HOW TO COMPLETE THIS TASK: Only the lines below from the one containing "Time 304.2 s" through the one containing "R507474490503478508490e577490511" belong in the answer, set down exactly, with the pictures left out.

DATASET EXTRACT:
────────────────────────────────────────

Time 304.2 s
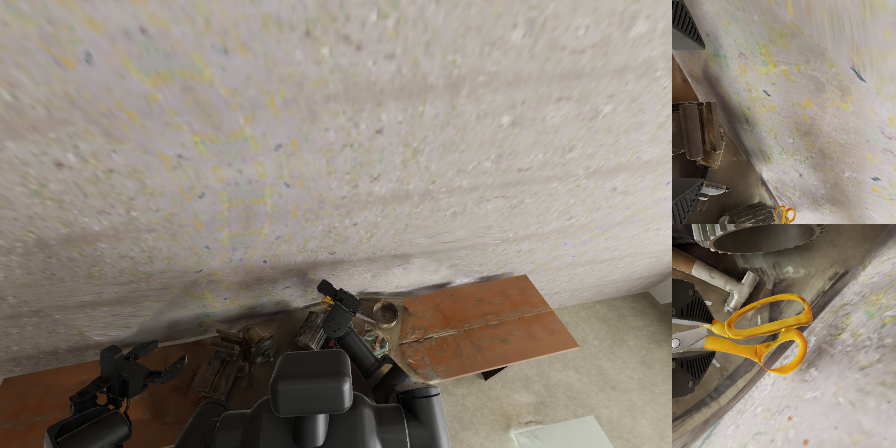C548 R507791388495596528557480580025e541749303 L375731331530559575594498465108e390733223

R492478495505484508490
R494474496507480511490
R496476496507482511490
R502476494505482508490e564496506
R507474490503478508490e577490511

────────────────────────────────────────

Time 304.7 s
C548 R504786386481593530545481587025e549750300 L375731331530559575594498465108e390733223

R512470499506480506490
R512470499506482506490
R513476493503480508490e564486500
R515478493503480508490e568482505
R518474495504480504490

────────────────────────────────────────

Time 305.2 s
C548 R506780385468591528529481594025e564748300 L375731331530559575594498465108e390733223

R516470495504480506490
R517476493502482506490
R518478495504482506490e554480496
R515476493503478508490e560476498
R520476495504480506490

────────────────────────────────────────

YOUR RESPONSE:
Time 304.2 s
C548 R507791388495596528557480580025e541749303 L375731331530559575594498465108e390733223

R492478495505484508490
R494474496507480511490
R496476496507482511490
R502476494505482508490e564496506
R507474490503478508490e577490511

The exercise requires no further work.